10. A process for producing the single-layer or multilayer transparent film according to claim 1 comprised of one or more polymeric materials formed in one or more film plants, said process comprising the steps: (a) providing one or more polymeric materials; (b) providing one or more dyes; (c) mixing of the one or more dyes with one or more of the polymeric materials in predetermined proportions; (d) plasticizing the one or more polymeric materials in one or more gelling apparatuses; and (e) shaping one or more polymeric materials into the film by extruding, coextruding, calendering, coating, extrusion coating and/or laminating; wherein the one or more dyes are added in such proportions that the film has CIE colour values a* and b* of −7≤a*≤0, −15≤b*≤0 and an optical transmission T of 60%≤T≤95%.

Description

[0158] The invention will be illustrated below with the aid of drawings and examples. The drawings show

[0159] FIG. 1 a schematic sectional view of a film having four layers and two bonding layers;

[0160] FIG. 2 transmission spectra of a film before and after UV irradiation in an irradiation chamber;

[0161] FIG. 3 absorbance of a film caused by UV irradiation, presented as absorption coefficient or optical density;

[0162] FIG. 4 absorption coefficients of an ideal dye according to the invention and also two commercial dyes;

[0163] FIG. 5 a schematic depiction of the instrumental and visual colour measurement or perception;

[0164] FIG. 6 the curve of a function F.sub.a(λ) for the empirical calculation of the colour change Δa*;

[0165] FIG. 7 the curve of a function F.sub.b(λ) for the empirical calculation of the colour change Δb*;

[0166] FIG. 8-10 absorption coefficients of the dyes #1 to #9;

[0167] FIG. 11-13 optical densities of illustrative films.

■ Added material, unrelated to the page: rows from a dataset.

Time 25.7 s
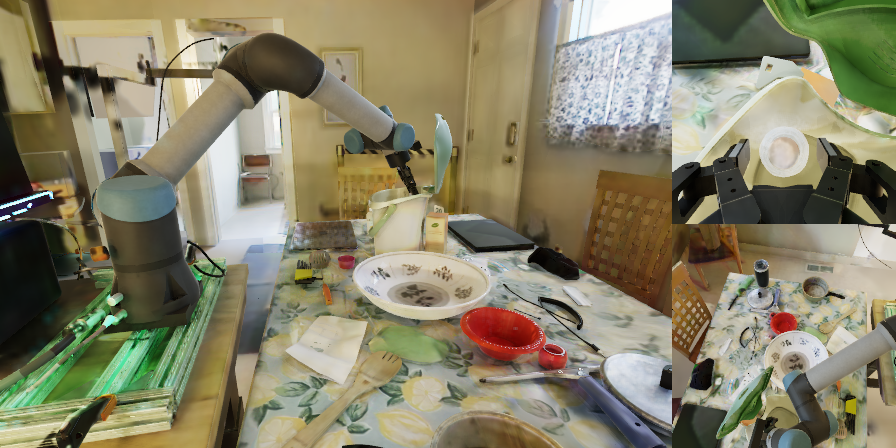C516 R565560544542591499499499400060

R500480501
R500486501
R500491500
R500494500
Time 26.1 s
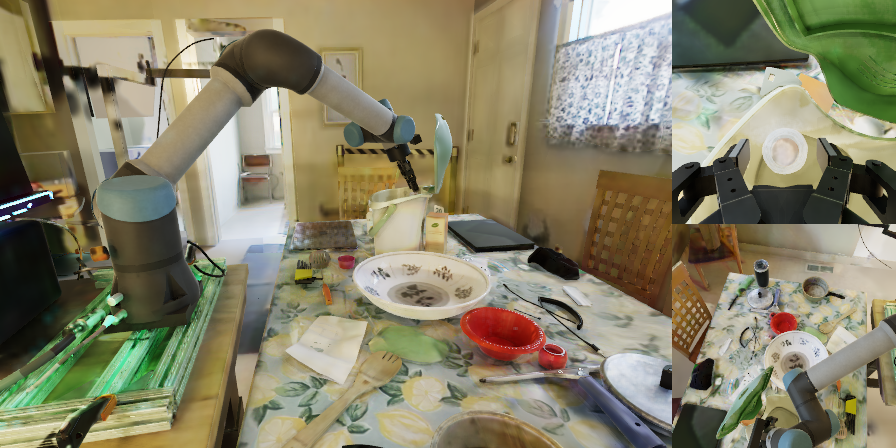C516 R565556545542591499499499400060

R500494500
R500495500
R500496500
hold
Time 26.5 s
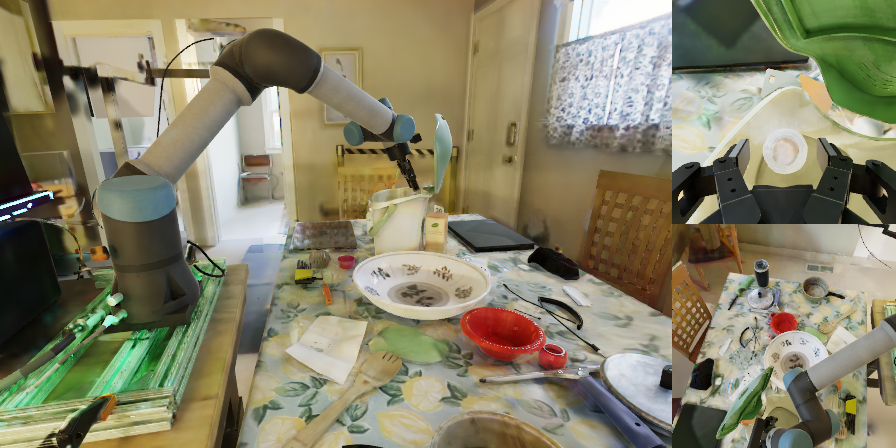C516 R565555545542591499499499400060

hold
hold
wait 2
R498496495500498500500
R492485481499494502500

[0168] FIG. 1 shows a schematic sectional view of a film 1 according to the invention having four layers 2, 3, 4, 5 and two bonding layers 6, 7 which are arranged between the layers 2 and 3 and between the layers 4 and 5. The bonding layers 6, 7 serve to adhesively bond the layers 2 and 3 or 4 and 5. The film 1 is transparent and has an optical transmission of from 60 to 95%. One or more of the layers 2, 3, 4, 5 and bonding layers 6, 7 contain one or more dyes. The one or more dyes and the respective amount or mass thereof is selected in such a way that the film 1 has CIE colour values a* and b* such that −7≤a*≤0, −15≤b*≤0. The CIE colour values a* and b* are determined in accordance with DIN EN ISO 11664-1:2011-07, DIN EN ISO 11664-2:2011-07 and DIN EN ISO 11664-3:2013-08 using standard light CIE D65, 10° field of view and tristimulus curves x, y, z of the CIE standard valence system of 1931.

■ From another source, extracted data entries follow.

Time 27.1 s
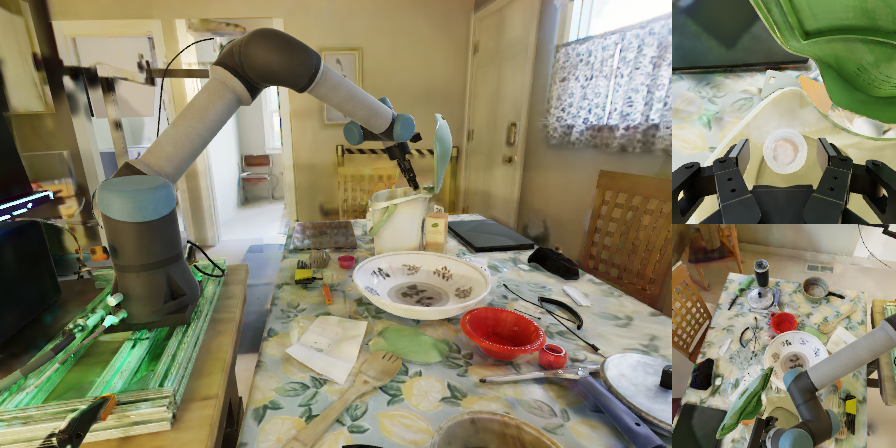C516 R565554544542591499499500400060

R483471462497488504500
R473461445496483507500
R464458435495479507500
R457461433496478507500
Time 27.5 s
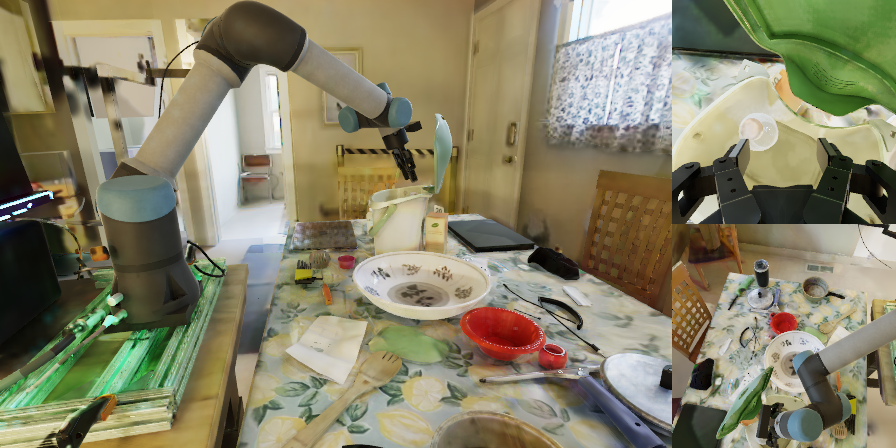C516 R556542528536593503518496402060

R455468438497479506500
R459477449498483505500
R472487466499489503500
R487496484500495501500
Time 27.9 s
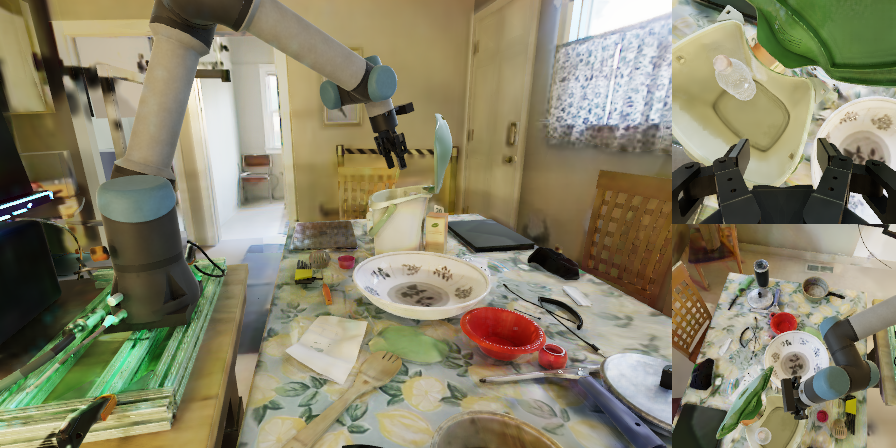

[0169] The thickness of the bonding layers 6, 7 is a factor of from 6 to 1000 smaller than the thickness of the layers 2, 3, 4, 5. Accordingly, the contribution of the bonding layers to the total weight of the film 1 and their barriers towards oxygen and water vapour is negligible. Apart from establishing an adhesive bond between adjacent layers, the bonding layers 6, 7 can also function as carriers for one or more dyes.

[0170] FIG. 2 shows the spectral transmission of a film according to the invention in the original state (t=0 min) and after UV irradiation for 120 minutes (t=120 min) in an irradiation chamber. In a wavelength range from about 400 to 600 nm, the irradiated film has a significantly reduced transmission or increased absorption compared to the unirradiated film. FIG. 3 shows the absorption coefficient determined from the transmission curves depicted in FIG. 2 as a function of the wavelength. In a wavelength range from about 430 to 440 nm, which overlaps with the range of violet light (400 to 450 nm), the absorption coefficient displays a maximum. The colour complementary to this wavelength range is yellow-green (cf. https://de.wikipedia.org/wiki/Kompiementärfarbe). In the range of visible light from 380 to 780 nm, i.e. without taking into account wavelengths of <380 nm, the greatest absorption (by area) is at 495.5 nm between blue and cyan. The complementary colour corresponding thereto is orange. This result is in agreement with the observation of an initially yellowish discolouration of the film which changes to brownish with increasing UV dose.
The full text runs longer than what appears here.